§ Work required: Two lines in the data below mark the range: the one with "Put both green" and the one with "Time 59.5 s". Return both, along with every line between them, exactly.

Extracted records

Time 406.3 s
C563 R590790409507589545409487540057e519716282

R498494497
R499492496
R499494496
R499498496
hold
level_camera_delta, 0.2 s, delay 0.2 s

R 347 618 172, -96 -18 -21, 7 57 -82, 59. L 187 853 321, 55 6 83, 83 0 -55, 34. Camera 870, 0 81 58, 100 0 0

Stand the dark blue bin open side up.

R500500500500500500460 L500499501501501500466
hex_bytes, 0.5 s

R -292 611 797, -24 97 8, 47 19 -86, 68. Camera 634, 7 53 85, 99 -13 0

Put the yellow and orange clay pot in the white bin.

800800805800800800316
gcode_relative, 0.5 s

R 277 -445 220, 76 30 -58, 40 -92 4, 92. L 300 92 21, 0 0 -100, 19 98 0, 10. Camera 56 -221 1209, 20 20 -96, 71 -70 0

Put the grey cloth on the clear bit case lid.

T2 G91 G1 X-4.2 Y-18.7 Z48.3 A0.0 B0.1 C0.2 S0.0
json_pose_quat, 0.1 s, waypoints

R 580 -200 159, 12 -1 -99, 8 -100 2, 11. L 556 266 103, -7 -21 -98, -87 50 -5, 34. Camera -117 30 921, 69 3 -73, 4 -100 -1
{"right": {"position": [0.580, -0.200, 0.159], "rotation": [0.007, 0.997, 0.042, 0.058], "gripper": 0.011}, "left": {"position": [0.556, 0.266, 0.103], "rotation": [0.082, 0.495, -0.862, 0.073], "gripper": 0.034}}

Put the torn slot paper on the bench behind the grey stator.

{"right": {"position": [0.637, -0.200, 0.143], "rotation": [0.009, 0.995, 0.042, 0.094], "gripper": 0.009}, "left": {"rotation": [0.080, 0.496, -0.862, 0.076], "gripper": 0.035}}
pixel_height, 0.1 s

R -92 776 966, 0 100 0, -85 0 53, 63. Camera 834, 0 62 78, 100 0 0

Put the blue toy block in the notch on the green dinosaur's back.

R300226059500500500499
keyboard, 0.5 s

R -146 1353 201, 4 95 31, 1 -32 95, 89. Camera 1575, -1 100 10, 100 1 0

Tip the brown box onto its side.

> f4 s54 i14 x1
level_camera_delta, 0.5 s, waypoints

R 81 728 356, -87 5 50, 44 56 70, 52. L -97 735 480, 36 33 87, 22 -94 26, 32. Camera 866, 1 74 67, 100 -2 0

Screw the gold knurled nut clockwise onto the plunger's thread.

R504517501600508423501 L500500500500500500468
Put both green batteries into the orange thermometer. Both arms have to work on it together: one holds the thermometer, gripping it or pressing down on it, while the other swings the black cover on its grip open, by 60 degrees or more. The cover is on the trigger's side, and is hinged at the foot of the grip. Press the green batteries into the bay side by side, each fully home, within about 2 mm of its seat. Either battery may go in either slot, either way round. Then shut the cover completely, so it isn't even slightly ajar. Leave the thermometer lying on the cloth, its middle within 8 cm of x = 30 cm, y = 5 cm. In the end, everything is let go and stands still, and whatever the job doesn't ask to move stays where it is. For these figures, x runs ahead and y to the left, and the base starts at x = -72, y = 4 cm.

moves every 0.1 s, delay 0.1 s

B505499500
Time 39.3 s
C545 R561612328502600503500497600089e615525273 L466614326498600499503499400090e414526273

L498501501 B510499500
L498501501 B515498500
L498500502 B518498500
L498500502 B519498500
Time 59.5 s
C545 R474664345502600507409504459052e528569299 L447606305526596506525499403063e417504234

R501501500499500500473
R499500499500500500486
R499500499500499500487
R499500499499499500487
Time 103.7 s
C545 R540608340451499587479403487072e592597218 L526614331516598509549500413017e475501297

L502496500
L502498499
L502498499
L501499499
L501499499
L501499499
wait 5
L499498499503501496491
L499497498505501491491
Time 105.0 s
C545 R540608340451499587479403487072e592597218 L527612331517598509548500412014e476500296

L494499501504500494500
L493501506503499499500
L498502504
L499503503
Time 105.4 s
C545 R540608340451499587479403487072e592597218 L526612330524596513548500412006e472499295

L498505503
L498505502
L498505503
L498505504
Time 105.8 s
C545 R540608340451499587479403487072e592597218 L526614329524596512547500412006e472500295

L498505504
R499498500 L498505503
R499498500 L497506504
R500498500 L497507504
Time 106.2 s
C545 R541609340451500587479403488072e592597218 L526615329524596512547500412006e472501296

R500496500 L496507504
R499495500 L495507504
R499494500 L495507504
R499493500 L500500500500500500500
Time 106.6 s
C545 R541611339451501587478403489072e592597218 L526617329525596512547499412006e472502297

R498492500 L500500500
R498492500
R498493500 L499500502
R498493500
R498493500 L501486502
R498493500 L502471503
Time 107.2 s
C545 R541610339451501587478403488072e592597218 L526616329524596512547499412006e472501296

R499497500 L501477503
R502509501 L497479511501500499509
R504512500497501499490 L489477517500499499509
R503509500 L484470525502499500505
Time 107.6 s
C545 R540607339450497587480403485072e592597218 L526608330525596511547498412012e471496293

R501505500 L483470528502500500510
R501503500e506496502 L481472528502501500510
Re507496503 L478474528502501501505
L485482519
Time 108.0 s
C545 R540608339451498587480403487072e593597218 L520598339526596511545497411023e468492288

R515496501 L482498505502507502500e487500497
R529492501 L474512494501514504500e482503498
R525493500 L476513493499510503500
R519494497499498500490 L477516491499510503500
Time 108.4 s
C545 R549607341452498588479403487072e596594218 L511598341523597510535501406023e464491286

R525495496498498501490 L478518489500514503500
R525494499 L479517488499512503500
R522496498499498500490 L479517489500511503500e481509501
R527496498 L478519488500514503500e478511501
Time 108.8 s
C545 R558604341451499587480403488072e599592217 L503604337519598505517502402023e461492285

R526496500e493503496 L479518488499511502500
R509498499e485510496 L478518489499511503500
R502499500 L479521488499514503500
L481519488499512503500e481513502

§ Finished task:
Put both green batteries into the orange thermometer. Both arms have to work on it together: one holds the thermometer, gripping it or pressing down on it, while the other swings the black cover on its grip open, by 60 degrees or more. The cover is on the trigger's side, and is hinged at the foot of the grip. Press the green batteries into the bay side by side, each fully home, within about 2 mm of its seat. Either battery may go in either slot, either way round. Then shut the cover completely, so it isn't even slightly ajar. Leave the thermometer lying on the cloth, its middle within 8 cm of x = 30 cm, y = 5 cm. In the end, everything is let go and stands still, and whatever the job doesn't ask to move stays where it is. For these figures, x runs ahead and y to the left, and the base starts at x = -72, y = 4 cm.

moves every 0.1 s, delay 0.1 s

B505499500
Time 39.3 s
C545 R561612328502600503500497600089e615525273 L466614326498600499503499400090e414526273

L498501501 B510499500
L498501501 B515498500
L498500502 B518498500
L498500502 B519498500
Time 59.5 s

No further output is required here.